Closed MiotyR closed 4 years ago
When you upsample an image by two times, the motion should be multiplied by 2 correspondingly (movement of one pixel now becomes two pixels). Here we mimic this behavior as L3_offset
is responsible for the alignment. But actually the convolution should be able to learn even without multiplying by 2 (We did not verify it though).
Thank you for this quick answer I had this intuition but I was not sure. Indeed, I was wondering if the convolution could have not done this task. It is more clearer for me now. Thanks again
Hi,
I read the paper and your implementation of PCD. Thanks, it's pretty much clear and I've understood some of the new concepts you bring. I'm trying currently to go deep into my understanding of PCD, in particular this piece of code:
# L2
L2_offset = torch.cat([nbr_fea_l[1], ref_fea_l[1]], dim=1)
L2_offset = self.lrelu(self.L2_offset_conv1(L2_offset))

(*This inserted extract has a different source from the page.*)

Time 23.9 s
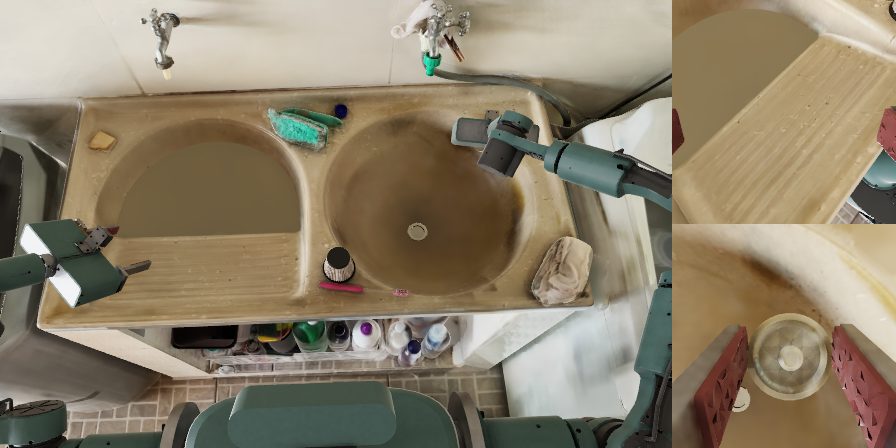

L3_offset = F.interpolate(L3_offset, scale_factor=2, mode='bilinear', align_corners=False)
L2_offset = self.lrelu(self.L2_offset_conv2(torch.cat([L2_offset, L3_offset * 2], dim=1)))
L2_offset = self.lrelu(self.L2_offset_conv3(L2_offset))
I understand that the l-th level offsets are calculated from upsampled l+1-th level offsets but there is one thing that I still don't get in the implementation. Why do you multiply the values of L3_offset by 2 after the upsampling ? In EDVR_arch.py, line 108
L2_offset= self.lrelu(self.L2_offset_conv2(torch.cat([L2_offset, L3_offset * 2], dim=1)))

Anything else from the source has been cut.